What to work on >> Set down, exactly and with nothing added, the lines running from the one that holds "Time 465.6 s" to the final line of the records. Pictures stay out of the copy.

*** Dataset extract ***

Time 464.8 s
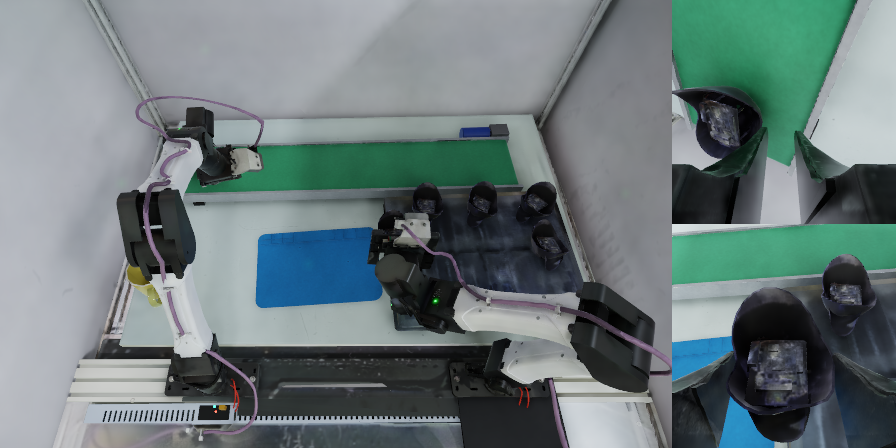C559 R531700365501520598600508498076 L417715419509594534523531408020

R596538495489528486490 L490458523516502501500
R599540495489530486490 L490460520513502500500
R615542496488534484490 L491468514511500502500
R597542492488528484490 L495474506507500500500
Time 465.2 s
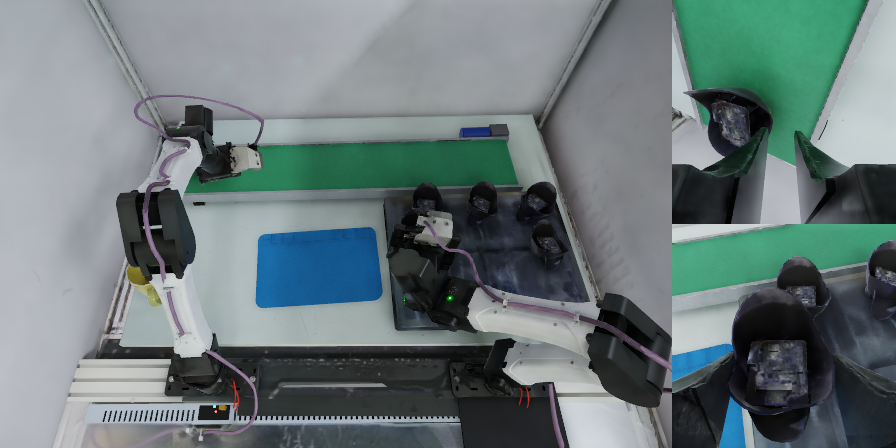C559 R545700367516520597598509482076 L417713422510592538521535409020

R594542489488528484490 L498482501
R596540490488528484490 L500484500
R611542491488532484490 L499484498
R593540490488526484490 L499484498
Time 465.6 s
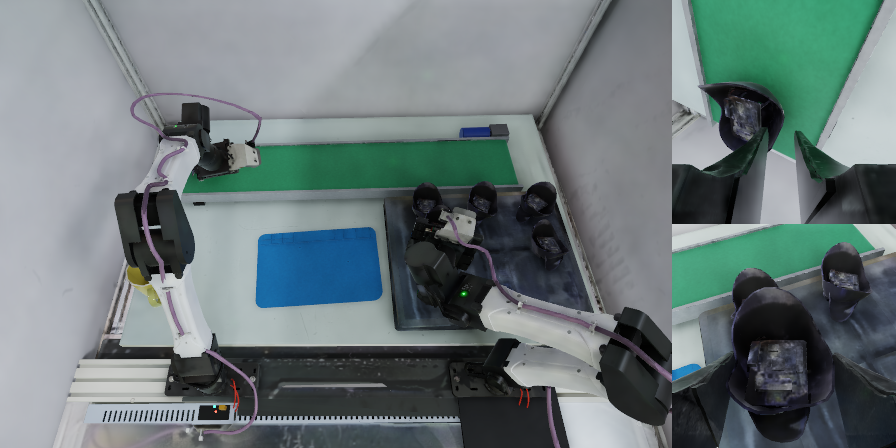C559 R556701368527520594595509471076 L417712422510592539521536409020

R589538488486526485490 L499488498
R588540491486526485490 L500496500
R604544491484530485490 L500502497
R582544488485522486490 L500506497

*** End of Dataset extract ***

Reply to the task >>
Time 465.6 s
C559 R556701368527520594595509471076 L417712422510592539521536409020

R589538488486526485490 L499488498
R588540491486526485490 L500496500
R604544491484530485490 L500502497
R582544488485522486490 L500506497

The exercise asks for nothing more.